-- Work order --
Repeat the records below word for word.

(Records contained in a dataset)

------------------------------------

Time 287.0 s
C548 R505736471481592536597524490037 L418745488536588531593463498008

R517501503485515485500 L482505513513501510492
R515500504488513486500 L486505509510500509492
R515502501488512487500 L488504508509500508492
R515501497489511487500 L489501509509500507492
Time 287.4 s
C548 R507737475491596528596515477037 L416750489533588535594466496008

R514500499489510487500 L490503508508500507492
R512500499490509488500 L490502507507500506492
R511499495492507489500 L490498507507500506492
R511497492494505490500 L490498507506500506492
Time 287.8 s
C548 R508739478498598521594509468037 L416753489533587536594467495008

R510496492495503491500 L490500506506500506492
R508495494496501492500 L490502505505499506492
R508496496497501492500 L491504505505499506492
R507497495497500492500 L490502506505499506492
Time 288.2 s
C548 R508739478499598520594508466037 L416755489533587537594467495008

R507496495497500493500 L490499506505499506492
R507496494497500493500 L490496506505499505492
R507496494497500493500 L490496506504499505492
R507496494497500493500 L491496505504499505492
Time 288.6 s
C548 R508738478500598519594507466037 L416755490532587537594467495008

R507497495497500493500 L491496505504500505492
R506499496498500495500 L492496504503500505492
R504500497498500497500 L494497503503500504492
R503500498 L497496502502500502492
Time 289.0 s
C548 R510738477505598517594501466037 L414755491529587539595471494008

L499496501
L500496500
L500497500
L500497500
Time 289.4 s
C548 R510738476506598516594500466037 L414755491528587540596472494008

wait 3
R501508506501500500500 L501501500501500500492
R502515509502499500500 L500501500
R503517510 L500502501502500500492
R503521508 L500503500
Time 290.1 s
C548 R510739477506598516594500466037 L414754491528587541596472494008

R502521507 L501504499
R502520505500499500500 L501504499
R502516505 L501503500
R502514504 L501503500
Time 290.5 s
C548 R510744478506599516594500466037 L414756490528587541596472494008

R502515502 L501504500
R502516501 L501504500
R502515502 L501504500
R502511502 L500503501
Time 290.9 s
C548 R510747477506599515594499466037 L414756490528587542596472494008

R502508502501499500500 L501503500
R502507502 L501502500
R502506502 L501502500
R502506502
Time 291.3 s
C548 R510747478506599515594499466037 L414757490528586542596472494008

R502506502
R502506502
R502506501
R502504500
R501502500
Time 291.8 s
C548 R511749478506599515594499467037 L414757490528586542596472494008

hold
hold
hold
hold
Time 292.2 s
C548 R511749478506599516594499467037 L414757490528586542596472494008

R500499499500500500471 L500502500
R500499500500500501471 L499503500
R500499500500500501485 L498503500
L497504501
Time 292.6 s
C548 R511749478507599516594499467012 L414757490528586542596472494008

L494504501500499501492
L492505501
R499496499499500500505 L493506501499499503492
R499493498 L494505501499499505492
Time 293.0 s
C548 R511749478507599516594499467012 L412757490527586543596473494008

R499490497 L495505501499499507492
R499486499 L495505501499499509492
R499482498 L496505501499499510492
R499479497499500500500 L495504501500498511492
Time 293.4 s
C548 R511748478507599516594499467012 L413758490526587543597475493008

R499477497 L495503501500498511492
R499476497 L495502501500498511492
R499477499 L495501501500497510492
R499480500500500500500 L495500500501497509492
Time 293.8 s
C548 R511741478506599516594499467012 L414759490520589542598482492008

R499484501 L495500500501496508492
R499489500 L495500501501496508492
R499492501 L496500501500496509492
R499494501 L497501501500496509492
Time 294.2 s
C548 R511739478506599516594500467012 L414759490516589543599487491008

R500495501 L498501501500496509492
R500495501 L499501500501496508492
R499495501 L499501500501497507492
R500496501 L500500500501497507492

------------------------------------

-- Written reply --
Time 287.0 s
C548 R505736471481592536597524490037 L418745488536588531593463498008

R517501503485515485500 L482505513513501510492
R515500504488513486500 L486505509510500509492
R515502501488512487500 L488504508509500508492
R515501497489511487500 L489501509509500507492
Time 287.4 s
C548 R507737475491596528596515477037 L416750489533588535594466496008

R514500499489510487500 L490503508508500507492
R512500499490509488500 L490502507507500506492
R511499495492507489500 L490498507507500506492
R511497492494505490500 L490498507506500506492
Time 287.8 s
C548 R508739478498598521594509468037 L416753489533587536594467495008

R510496492495503491500 L490500506506500506492
R508495494496501492500 L490502505505499506492
R508496496497501492500 L491504505505499506492
R507497495497500492500 L490502506505499506492
Time 288.2 s
C548 R508739478499598520594508466037 L416755489533587537594467495008

R507496495497500493500 L490499506505499506492
R507496494497500493500 L490496506505499505492
R507496494497500493500 L490496506504499505492
R507496494497500493500 L491496505504499505492
Time 288.6 s
C548 R508738478500598519594507466037 L416755490532587537594467495008

R507497495497500493500 L491496505504500505492
R506499496498500495500 L492496504503500505492
R504500497498500497500 L494497503503500504492
R503500498 L497496502502500502492
Time 289.0 s
C548 R510738477505598517594501466037 L414755491529587539595471494008

L499496501
L500496500
L500497500
L500497500
Time 289.4 s
C548 R510738476506598516594500466037 L414755491528587540596472494008

wait 3
R501508506501500500500 L501501500501500500492
R502515509502499500500 L500501500
R503517510 L500502501502500500492
R503521508 L500503500
Time 290.1 s
C548 R510739477506598516594500466037 L414754491528587541596472494008

R502521507 L501504499
R502520505500499500500 L501504499
R502516505 L501503500
R502514504 L501503500
Time 290.5 s
C548 R510744478506599516594500466037 L414756490528587541596472494008

R502515502 L501504500
R502516501 L501504500
R502515502 L501504500
R502511502 L500503501
Time 290.9 s
C548 R510747477506599515594499466037 L414756490528587542596472494008

R502508502501499500500 L501503500
R502507502 L501502500
R502506502 L501502500
R502506502
Time 291.3 s
C548 R510747478506599515594499466037 L414757490528586542596472494008

R502506502
R502506502
R502506501
R502504500
R501502500
Time 291.8 s
C548 R511749478506599515594499467037 L414757490528586542596472494008

hold
hold
hold
hold
Time 292.2 s
C548 R511749478506599516594499467037 L414757490528586542596472494008

R500499499500500500471 L500502500
R500499500500500501471 L499503500
R500499500500500501485 L498503500
L497504501
Time 292.6 s
C548 R511749478507599516594499467012 L414757490528586542596472494008

L494504501500499501492
L492505501
R499496499499500500505 L493506501499499503492
R499493498 L494505501499499505492
Time 293.0 s
C548 R511749478507599516594499467012 L412757490527586543596473494008

R499490497 L495505501499499507492
R499486499 L495505501499499509492
R499482498 L496505501499499510492
R499479497499500500500 L495504501500498511492
Time 293.4 s
C548 R511748478507599516594499467012 L413758490526587543597475493008

R499477497 L495503501500498511492
R499476497 L495502501500498511492
R499477499 L495501501500497510492
R499480500500500500500 L495500500501497509492
Time 293.8 s
C548 R511741478506599516594499467012 L414759490520589542598482492008

R499484501 L495500500501496508492
R499489500 L495500501501496508492
R499492501 L496500501500496509492
R499494501 L497501501500496509492
Time 294.2 s
C548 R511739478506599516594500467012 L414759490516589543599487491008

R500495501 L498501501500496509492
R500495501 L499501500501496508492
R499495501 L499501500501497507492
R500496501 L500500500501497507492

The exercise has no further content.